Consider Germany. It has committed to pay more than $110 billion in solar subsidies over the next 20 years, even though solar contributes only one percent of primary energy consumption. The net effect of these solar panels for the climate will be to delay global warming by a mere 37 hours by the end of the century.

Globally, we will spend $2.5 trillion on subsidies for wind and solar over the next 25 years — and they will still need subsidizing, according to the IEA. The impact will be a trivial reduction in temperature rise by 2100 of 0.03 degrees Fahrenheit. What if, instead of spending these trillions of dollars trying to push the deployment of inefficient solar and wind, we devoted ourselves to making green energy cheaper?


If we could make solar and wind cheaper than fossil fuels, we wouldn’t have to force (or subsidize) anyone to stop burning coal and oil. Everyone would shift to the cheaper and cleaner alternatives.

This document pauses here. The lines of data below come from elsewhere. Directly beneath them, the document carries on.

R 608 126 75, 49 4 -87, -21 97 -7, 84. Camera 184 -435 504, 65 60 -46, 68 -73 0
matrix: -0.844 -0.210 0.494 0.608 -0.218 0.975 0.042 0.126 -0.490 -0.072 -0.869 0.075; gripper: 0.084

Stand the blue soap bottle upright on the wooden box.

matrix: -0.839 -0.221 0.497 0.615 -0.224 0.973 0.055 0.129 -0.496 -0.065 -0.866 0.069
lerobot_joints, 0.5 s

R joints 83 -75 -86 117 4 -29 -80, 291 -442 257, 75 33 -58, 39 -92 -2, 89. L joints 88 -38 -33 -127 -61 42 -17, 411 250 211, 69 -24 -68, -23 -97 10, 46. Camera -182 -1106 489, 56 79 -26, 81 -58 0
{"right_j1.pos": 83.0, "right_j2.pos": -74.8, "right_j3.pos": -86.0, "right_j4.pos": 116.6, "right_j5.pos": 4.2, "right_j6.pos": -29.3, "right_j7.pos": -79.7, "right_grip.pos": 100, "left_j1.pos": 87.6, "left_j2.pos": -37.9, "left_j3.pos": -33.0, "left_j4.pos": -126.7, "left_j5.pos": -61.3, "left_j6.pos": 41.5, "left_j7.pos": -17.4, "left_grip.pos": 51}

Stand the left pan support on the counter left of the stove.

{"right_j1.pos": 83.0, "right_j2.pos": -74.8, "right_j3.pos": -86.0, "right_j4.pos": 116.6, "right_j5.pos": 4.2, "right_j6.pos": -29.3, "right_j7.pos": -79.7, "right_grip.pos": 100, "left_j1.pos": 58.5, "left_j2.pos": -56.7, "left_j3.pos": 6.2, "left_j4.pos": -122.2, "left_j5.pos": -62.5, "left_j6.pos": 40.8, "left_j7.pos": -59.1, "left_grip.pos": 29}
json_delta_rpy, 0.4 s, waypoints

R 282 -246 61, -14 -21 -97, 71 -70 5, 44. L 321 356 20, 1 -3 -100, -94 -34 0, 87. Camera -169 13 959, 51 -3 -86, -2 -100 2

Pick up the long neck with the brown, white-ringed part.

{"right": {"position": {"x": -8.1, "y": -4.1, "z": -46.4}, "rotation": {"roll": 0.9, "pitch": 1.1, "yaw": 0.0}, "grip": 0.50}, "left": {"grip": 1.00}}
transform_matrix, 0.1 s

This could take a decade or it could take four. But the truth is that, as long as we invest mostly in today’s inefficient technology that we know doesn’t work, we will not get much closer.

In 2009, the Copenhagen Consensus on Climate gathered 27 of the world’s top climate economists and three Nobel laureates. They found that the smartest long-term climate policy is to invest in green R&D in order to push down the price of green energy.

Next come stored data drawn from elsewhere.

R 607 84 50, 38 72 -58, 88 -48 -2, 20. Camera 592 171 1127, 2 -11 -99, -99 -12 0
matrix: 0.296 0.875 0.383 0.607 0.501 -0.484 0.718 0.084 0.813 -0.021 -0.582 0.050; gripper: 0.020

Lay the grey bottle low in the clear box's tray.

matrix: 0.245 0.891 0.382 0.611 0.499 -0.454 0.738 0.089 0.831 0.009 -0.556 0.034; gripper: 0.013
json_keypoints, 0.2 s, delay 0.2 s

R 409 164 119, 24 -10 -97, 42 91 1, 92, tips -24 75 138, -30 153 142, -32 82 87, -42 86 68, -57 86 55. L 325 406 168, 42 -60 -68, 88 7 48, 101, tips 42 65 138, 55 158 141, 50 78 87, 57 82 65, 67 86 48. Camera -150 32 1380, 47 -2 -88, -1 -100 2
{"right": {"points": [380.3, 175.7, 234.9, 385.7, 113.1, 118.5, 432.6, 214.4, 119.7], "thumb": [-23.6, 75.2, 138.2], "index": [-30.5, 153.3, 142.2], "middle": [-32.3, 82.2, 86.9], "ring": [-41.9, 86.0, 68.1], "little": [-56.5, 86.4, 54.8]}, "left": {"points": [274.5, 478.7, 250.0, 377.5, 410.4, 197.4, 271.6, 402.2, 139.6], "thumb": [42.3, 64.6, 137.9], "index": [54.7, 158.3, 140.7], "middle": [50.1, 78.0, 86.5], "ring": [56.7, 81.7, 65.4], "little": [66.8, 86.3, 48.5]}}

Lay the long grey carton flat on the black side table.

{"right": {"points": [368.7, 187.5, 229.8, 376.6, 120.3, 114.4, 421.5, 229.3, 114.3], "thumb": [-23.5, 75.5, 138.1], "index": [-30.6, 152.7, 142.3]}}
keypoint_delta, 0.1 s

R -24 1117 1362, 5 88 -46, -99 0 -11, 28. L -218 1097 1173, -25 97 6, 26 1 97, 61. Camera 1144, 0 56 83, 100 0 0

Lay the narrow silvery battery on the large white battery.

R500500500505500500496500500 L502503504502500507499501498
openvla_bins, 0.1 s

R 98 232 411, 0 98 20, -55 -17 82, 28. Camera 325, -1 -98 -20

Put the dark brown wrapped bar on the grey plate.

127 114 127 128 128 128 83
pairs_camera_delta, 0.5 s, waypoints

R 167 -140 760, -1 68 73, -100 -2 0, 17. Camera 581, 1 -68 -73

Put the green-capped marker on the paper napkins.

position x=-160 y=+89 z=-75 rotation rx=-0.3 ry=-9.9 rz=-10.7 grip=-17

If we were willing to devote just 0.2 percent of global GDP to green-energy R&D, research shows that we could dramatically increase the chance of a breakthrough. This would be significantly cheaper — and much more effective— than our current approach. Economists have calculated the returns to society from focusing on green energy R&D as $11 on every dollar invested. This is 100 times more good than what comes from current subsidies to wind and solar.

A technology-led effort would have a much greater chance of actually tackling climate change. It would not just focus on solar and wind power, but also on a wide variety of other alternative-energy technologies. Moreover, it would also have a much greater chance of political success, since countries that fear signing on to costly emission targets are more likely to embrace the cheaper, smarter path of innovation.

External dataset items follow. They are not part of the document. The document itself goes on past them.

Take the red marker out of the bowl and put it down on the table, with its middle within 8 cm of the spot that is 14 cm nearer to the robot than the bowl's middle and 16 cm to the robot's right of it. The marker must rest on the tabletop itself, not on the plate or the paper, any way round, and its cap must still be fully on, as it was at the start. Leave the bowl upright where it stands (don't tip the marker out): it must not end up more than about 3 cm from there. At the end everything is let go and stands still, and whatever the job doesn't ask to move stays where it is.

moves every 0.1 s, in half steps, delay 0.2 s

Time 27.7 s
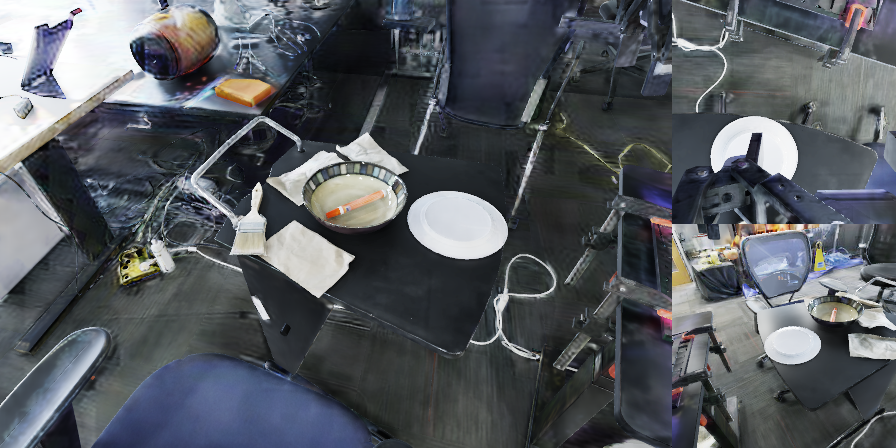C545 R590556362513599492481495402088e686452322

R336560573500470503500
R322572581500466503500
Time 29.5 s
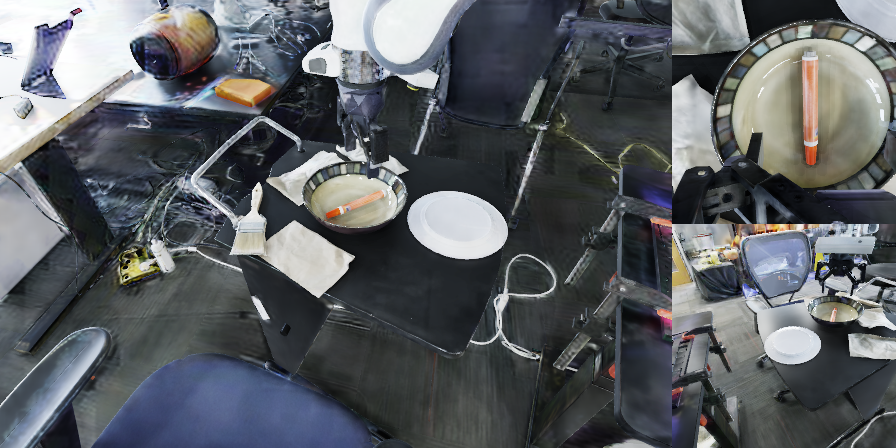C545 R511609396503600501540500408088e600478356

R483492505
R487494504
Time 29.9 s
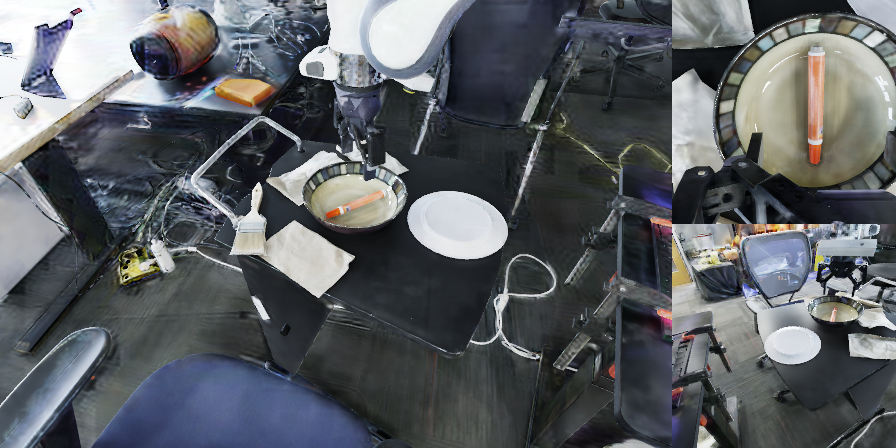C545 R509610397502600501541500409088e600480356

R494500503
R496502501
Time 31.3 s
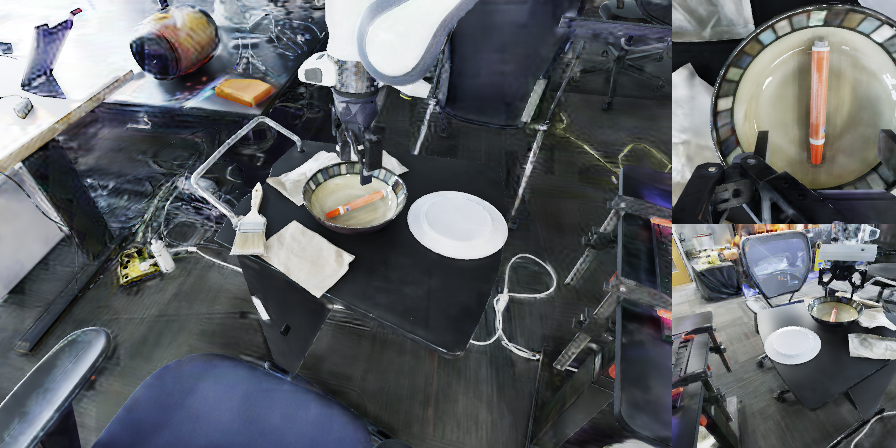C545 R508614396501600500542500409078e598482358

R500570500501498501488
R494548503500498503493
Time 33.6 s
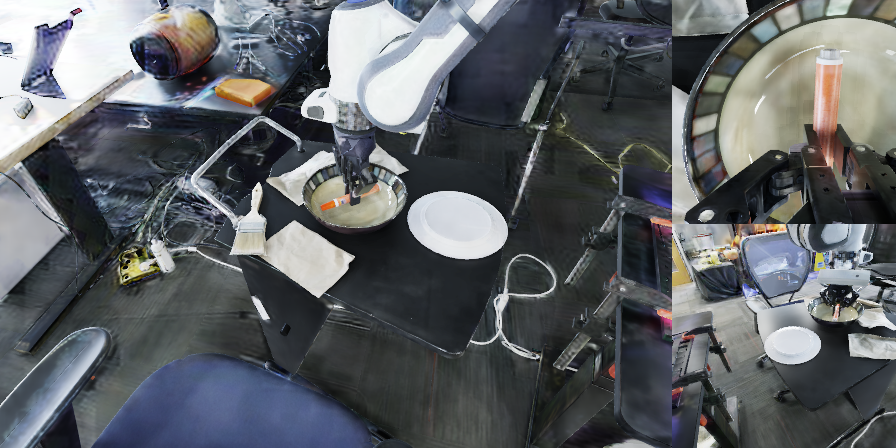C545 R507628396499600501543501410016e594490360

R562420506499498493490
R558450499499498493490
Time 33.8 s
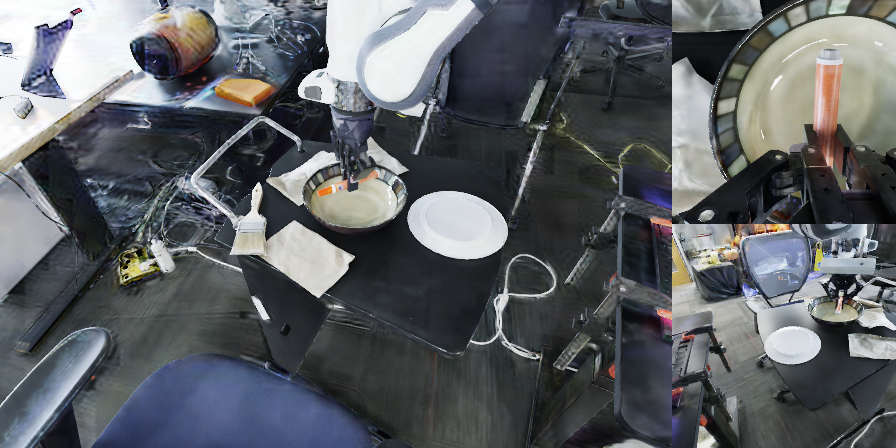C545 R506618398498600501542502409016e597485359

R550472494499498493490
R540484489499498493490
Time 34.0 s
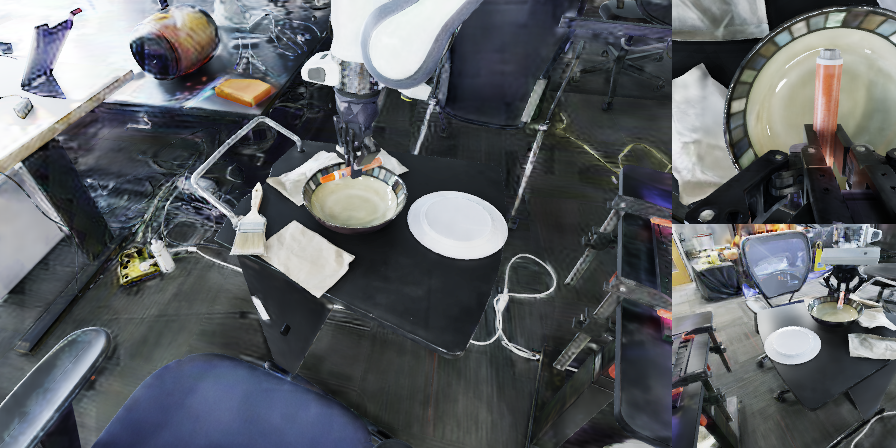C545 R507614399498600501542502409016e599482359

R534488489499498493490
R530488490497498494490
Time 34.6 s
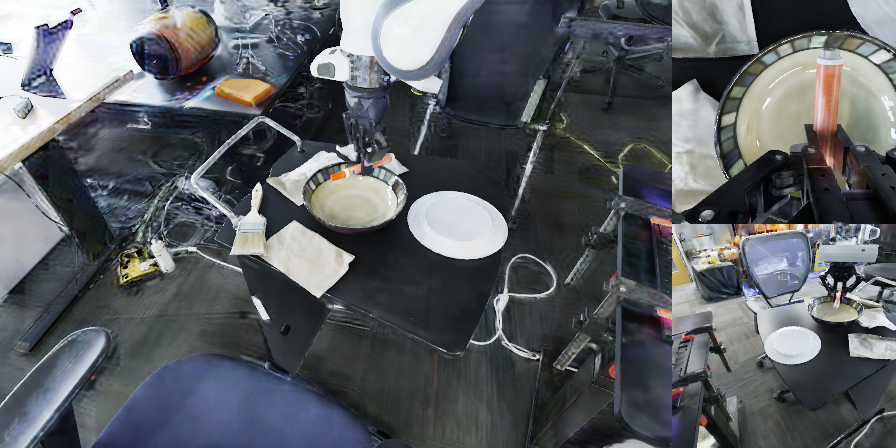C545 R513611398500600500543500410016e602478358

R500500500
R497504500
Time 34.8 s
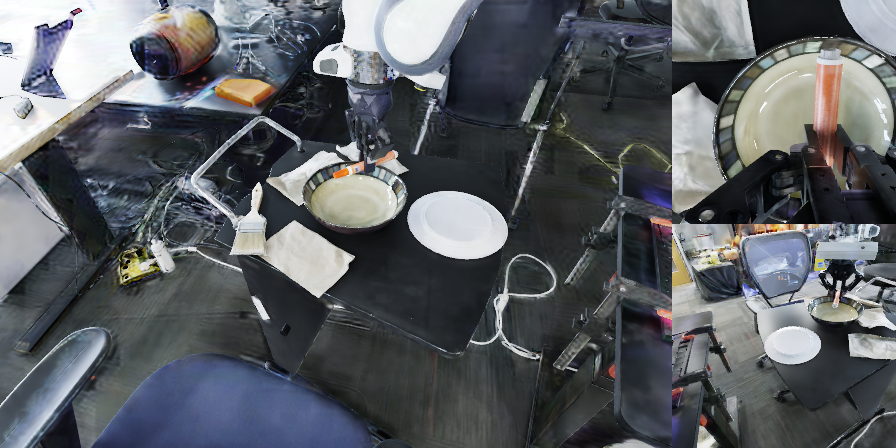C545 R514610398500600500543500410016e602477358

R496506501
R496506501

We need to stop subsidizing inefficient technologies and trying to make fossil fuels too expensive to use. Instead, let’s fund the basic research that will make green energy too cheap to resist.

Bjorn Lomborg is director of the Copenhagen Consensus Center and author of “The Skeptical Environmentalist’’ and “Cool It.’’

Correction: An earlier version of this column misstated the amount of money Germany has committed to solar subsidies. It will pay more than $110 billion over the next 20 years.